Были у нас в отряде и специалисты-агитаторы. Эту роль исполнял, в частности, Иван Васильевич Гуторов. Носил Иван Васильевич самую разнообразную одежду. Иногда он надевал то, что удалось ему сохранить из военного обмундирования: гимнастерку, шаровары, пилотку, сапоги и плащ-палатку. В военной форме он выглядел молодецки. Зимой, да еще во время выездов, Гуторов иногда одевался в форму немецкого офицера и тогда походил на белобрысого фрица. Но чаще всего надевал суконное, основательно потертое, длинное и широкое пальто на бараньем меху с каракулевым воротником, лежавшим на его плечах шалью, и новую каракулевую черную папаху. На ноги-в этом случае он натягивал серые валенки. С автоматом на груди, с которым никогда не расставался, он забавно выглядел в этой одежде.

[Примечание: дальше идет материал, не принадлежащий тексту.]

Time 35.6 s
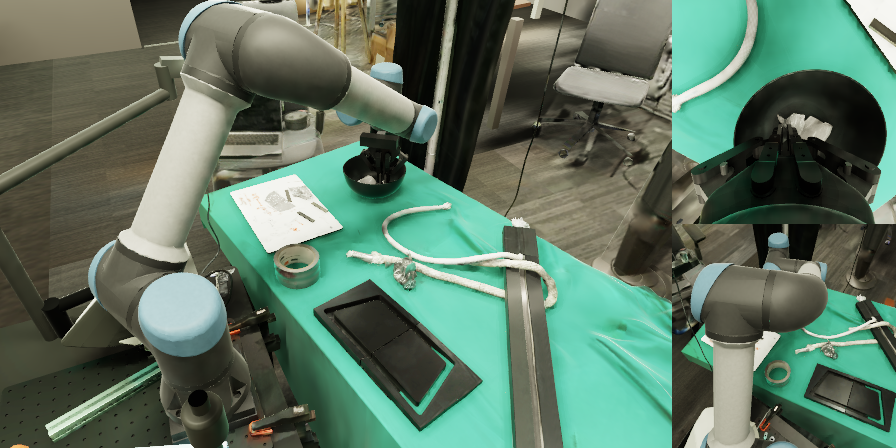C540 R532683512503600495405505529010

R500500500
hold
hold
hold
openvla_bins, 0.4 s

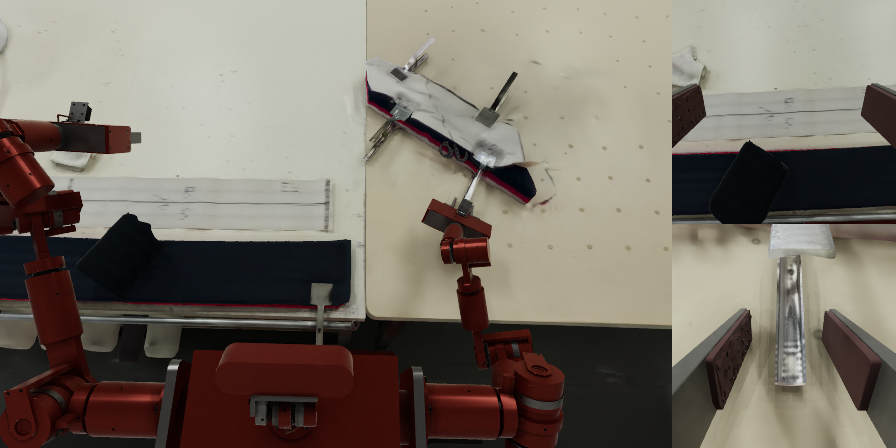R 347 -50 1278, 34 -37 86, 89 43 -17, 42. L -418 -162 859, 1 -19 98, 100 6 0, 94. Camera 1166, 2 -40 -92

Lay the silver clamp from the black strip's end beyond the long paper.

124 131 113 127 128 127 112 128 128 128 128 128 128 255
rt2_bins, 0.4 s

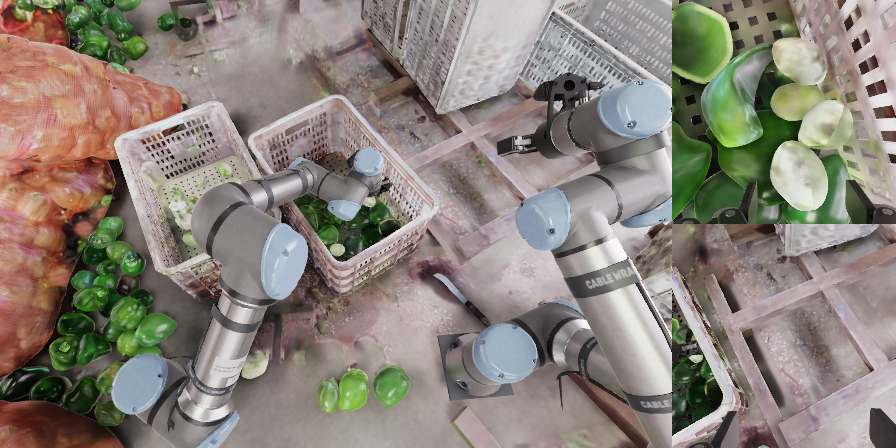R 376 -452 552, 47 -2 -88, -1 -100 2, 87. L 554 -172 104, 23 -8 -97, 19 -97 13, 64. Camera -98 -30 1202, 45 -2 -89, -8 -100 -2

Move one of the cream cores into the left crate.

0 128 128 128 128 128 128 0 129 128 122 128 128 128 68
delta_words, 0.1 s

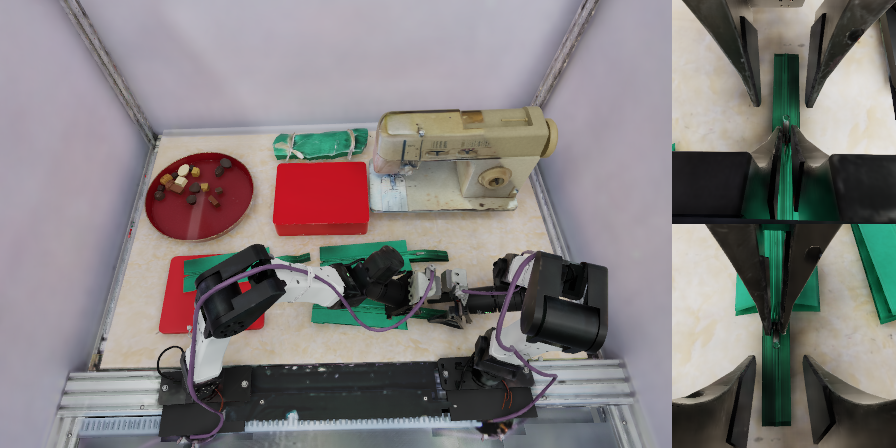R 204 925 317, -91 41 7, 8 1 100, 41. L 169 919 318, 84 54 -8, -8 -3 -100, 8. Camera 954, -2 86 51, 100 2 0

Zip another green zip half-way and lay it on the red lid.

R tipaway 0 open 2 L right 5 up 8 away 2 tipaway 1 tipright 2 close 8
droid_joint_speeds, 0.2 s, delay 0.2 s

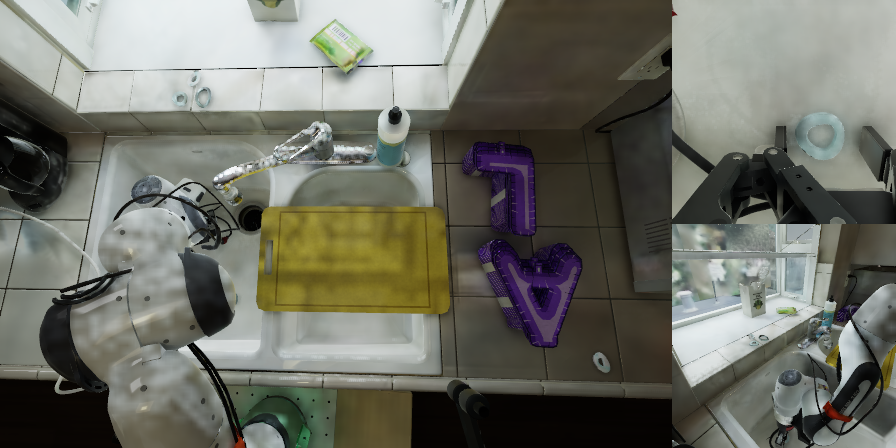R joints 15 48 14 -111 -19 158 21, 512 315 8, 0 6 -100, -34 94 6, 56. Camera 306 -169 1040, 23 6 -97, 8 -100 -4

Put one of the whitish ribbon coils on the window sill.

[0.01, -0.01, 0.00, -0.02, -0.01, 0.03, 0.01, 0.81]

В самые мрачные минуты нельзя было сдержать улыбки, если Гуторов хотел рассмешить. Любитель побалагурить, он всегда имел в запасе какое-нибудь забавное словечко. В окрестных деревнях от мала до велика все знали Гутороза по имени и отчеству, точно он родился и вырос в этой местности.
— А, Иван Васильевич, здравствуй, здравствуй, заходи в гости, — говорили ему женщины, дети и мужчины в деревнях.
Он останавливался, заводил разговор, как со старыми знакомыми.
— С кем это ты говорил? — спрашивал я, когда он заканчивал беседу.
— А не знаю. Откуда мне всех знать? Советский человек. Это, надо полагать, точно, — отвечал он.
Отправляясь на собрание, Гуторов часто захватывал с собой двухрядку. В этом случае после беседы начинались танцы, и люди на несколько часов отвлекались от гнетущей повседневности. Гуторов начинал с «Касьяна», потом переходил к полькам и вальсам. Больше всего он любил «На сопках Маньчжурии». Под конец начинал «страданья».
Какая-нибудь девушка заводила под аккомпанемент гармоники:
Немцы к нам в село пришли,
И заглохли песенки.
Батьку взяли, дом сожгли,
Милого повесили.
Другая подхватывала:
Эти дни у немца в лапах,
Как в тюрьме, мы прожили,
Партизаны к нам пришли,
Наши души ожили.
Тяжело мне жить в капкане,
От слез глазыньки болят.
Попрошу я партизана,
Чтобы взял меня в отряд.
Новые голоса присоединялись к поющим, и точно уже не существовало опасности, гремела частушка:
Эй, подружки, наряжайся
В голубое платьице.
Партизаны к нам въезжают,
С миленьким свиданьице.
В круг выходил какой-нибудь парень, притопывал, выбрасывал «колено» и на местном орловском диалекте, да еще нарочито ломая его, заканчивал:
Эх, полицай на козе Самогонку везе,
А фриц-то вдогон —
Отдай самогон!
Уу-ух...
Гуторов — кандидат филологических наук, молодой советский ученый, коммунист, горячо преданный партии и народу. Превосходный пропагандист, агитатор и храбрый воин, он всегда умел найти общий язык с любым человеком.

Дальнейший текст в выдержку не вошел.